There are two basic functions for accessing the elements of lists. The first, `car`, extracts the first element of a list:

```> (car (cons 1 '()))
1
> (car (cons 2 (cons 3 '())))
2
> (car '())
; Error!
```

Applying `car` to the empty list causes an error.

The second function, `cdr`, gives us the tail of a list: that is, the list without its leading element:

```> (cdr (cons 1 '()))
()
> (cdr (cons 2 (cons 3 '())))
(3)
> (cdr '())
; Error!
```

As with `car`, trying to apply `cdr` to the empty list causes an error.

The three functions `cons`, `car`, and `cdr` satisfy some useful identities. For any Scheme object x and list xs, we have

```(car (cons x xs)) = x
(cdr (cons x xs)) = xs
```

For any non-empty list ys, we also have

```(cons (car ys) (cdr ys)) = ys
```

Clearly, building a list through successive `cons` operations is clumsy. Scheme provides the built-in function `list` which returns a list of its arguments:

```> (list 1 2 3 4)
(1 2 3 4)
> (cons 1 (cons 2 (cons 3 (cons 4 '()))))  ; equivalent, but tedious
(1 2 3 4)
```

`list` can take any number of arguments.

We can write a range of useful functions using just `cons`, `car`, and `cdr`. For example, we can define a function to compute the length of a list:

```(define (length xs)
(if (null? xs)
0
(+ 1 (length (cdr xs)))))
```

This definition, like the definitions of most list operations, closely follows the recursive structure of a list. There is a case for the empty list (which is assigned the length 0), and a case for a non-empty list (the length of the tail of the list, plus one). In practice, Scheme provides `length` as a built-in function.

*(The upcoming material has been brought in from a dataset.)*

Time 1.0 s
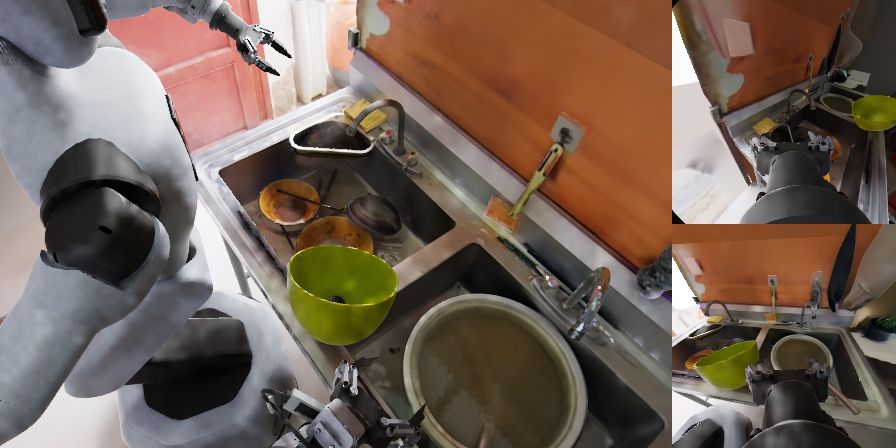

Here's another simple example:

```(define (find-number n xs)
(if (null? xs)
#f
(if (= n (car xs))
#t
(find-number n (cdr xs)))))
```

`find-number` returns `#t` if the argument n occurs in the list xs, and returns `#f` otherwise. Once again, this definition follows the structure of the list argument. The empty list has no elements, so `(find-number n '())` is always false. If `xs` is non-empty, then n could be the first element, or it could be somewhere in the tail. In the former case, `find-number` returns true immediately. In the latter, the return value should be true if n appears in `(cdr xs)` and false otherwise. But since this is the definition of `find-number` itself, we have a recursive call with the new argument `(cdr xs)`.